La question de la représentation de la nudité féminine profane y est centrale,
tout comme celle des prototypes et des copies, et de la production en série de tableaux et de leurs répétitions au cours de la Renaissance. Une impressionnante réunion d'icônes picturales, figurant parmi les portraits féminins les plus captivants de la Renaissance, permet enfin de replacer la Joconde nue à la place qui est la sienne et de l'inscrire dans une prestigieuse lignée.
Bartolomeo Veneto, Portrait de femme
vers 1506-1510? Bois, 43,5 x 34,3 cm
© Städel Museum - U. Edelmann - ARTOTHEK
Dans la Florence des Médicis, et notamment celle de Laurent le Magnifique, humanisme, influence de la poésie de Pétrarque, revalorisation de la nudité et néoplatonisme donnèrent naissance à une peinture savante pour laquelle l'expression de la beauté immanente passait par le nu, et le corps beau et dénudé était un moyen d'aider l'âme à toucher au divin. Le pionnier en fut Sandro Botticelli, bientôt suivi par Piero di Cosimo. Les portraits de Simonetta Vespucci, belle florentine, fruit de l'amour platonique de Julien de Médicis et décédée trop jeune, la représentent en buste, nue, à la manière d'une Vénus. Dans ses pseudo-portraits, elle est tirée vers l'idéalisation, exprime les idées de beauté et d'amour chaste, et devient archétype.

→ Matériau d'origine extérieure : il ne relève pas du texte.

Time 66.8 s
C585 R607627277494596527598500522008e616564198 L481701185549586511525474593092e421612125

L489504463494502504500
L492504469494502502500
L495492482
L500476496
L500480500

Piero di Cosimo, Portrait de Simonetta Vespucci
vers 1480 ? Bois, 57 x 42 cm Chantilly, musée Condé, PE 13
© RMN-Grand Palais (domaine de Chantilly) / Adrien Didierjean
La représentation de la beauté au masculin.
Leonard de Vinci, Buste d'un jeune homme © Royal Collection Trust
Autre temps fort de l'été à Chantilly : le spectacle "Il était une fois" aux Grandes Ecuries
Et si les Grandes Ecuries vous étaient contées... C'est exactement ce que vous proposent les écuyères de ces Grandes Écuries de Chantilly (Oise), un récit historique, mais léger, illustré de voltige, de haute école, de belles images, d'humour et de facéties à ne pas manquer jusqu'au 22 août (mercredi, jeudi, samedi et dimanche à 14H30).
L'art équestre au service d'un spectacle époustouflant de maîtrise et de poésie.
Aux Grandes écuries jusqu'au 22 août 2019.